How do microbiologists decide whether two morphotypes on the same plate belong to the same strain?

Question

Background

Colony: A colony, in microbiology, is a visible cluster or mass of microorganisms (such as bacteria or fungi) that has grown and multiplied on a solid agar medium. Each colony represents a population of genetically identical microbial cells that originated from a single cell or a small group of cells. Colony formation is an essential step in the isolation and identification of microorganisms.

Colony morphology refers to the visible characteristics of a bacterial or fungal colony when grown on a solid agar medium. It includes features such as size, shape, color, texture, and edge appearance. Each type of microorganism may exhibit distinct colony morphologies, aiding in their identification and classification.

"It should be noted that when a microbiologist examines an agar plate and determines that mixed bacterial types are present, it is actually mixed bacterial colonial types (morphotypes) that are being observed. These visually distinctive colonies often represent different species (or even genera), but they may also represent phenotypic variants of a single genotypic organism."

Koneman's Color Atlas and Textbook of Diagnostic Microbiology. 7th. Wolters Kluwer; 2017

Question

In diagnostic microbiology and in order to save time, how do microbiologists decide whether two morphotypes on the same plate belong to the same strain?

I'm not talking about great differences in morphologies as Lactose fermenters vs Non-Lactose fermenters on MacConkey agar, but ones like these: The center in Type A is purple while the center in Type B is pink.

Pure culture of Acinetobacter on MacConkey agar plate

Answer 1

You have to remember that when a microbiologist looks at a plate, they are looking to observe a particular something, which depends on exactly what they are doing, and they will have some idea of the range of morphotypes expected for those species and/or strains.

They also aren't doing this in isolation - they will use tests to further confirm what they see, often starting with simple tests like Gram staining and going on to other biochemical tests, genetic tests (sequencing possibly or PCR), or even MALDI-ToF.

Experience also plays a part - if this is something being done routinely, say in a clinical lab, then the investigator know what species to expect, and which ones are things to further investigate for that particular sample type.
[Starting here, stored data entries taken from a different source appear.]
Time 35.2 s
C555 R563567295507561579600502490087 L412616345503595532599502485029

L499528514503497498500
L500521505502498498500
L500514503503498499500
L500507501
This means they will have some idea (it may not be formal knowledge, as in taught, just experience) of the range of potential morphotypes for a particular species and be able to use that information to assess a plate quickly and accurately. Exact identification of a strain and/or species is often impossible without further testing (e.g. you can't normally tell the difference between antibiotic resistant and non-antibiotic resistant strains without susceptibility testing, or even the difference between various Streptococcus species without testing), though pathogenic factors such as bacterial capsules in some strains of a species (e.g. capsules in *E. coli*), might be obvious from colony morphology immediately.
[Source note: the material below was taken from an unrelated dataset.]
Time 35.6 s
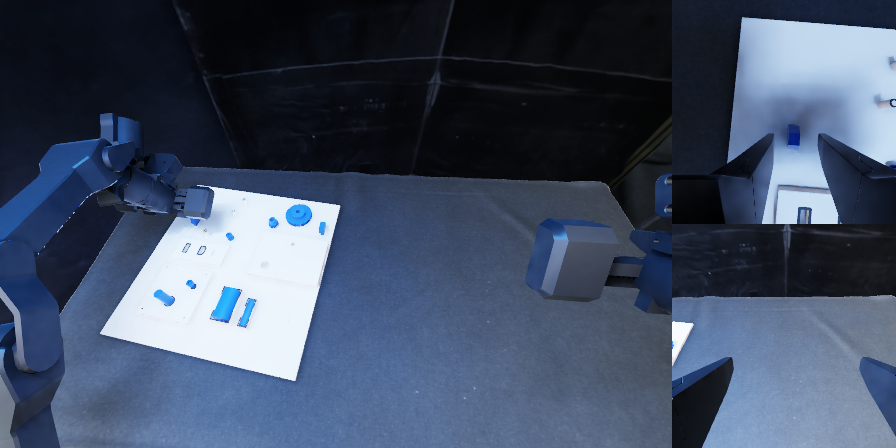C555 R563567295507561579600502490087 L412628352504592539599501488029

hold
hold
In the case of a pure strain streaked on a plate, as in your photo, changes in colony morphology might or might not indicate genetic changes reflected by phenotypic changes. An example might be loss of flagellae, means the bacteria are no longer motile, so the colony is less spread-out than ones with flagellae. Pigementation changes might also indicate a phenotypic and/or genetic change - perhaps processing a metabolite by a different pathway or able to do it only under certain conditions - no genetic change, just a phenotypic.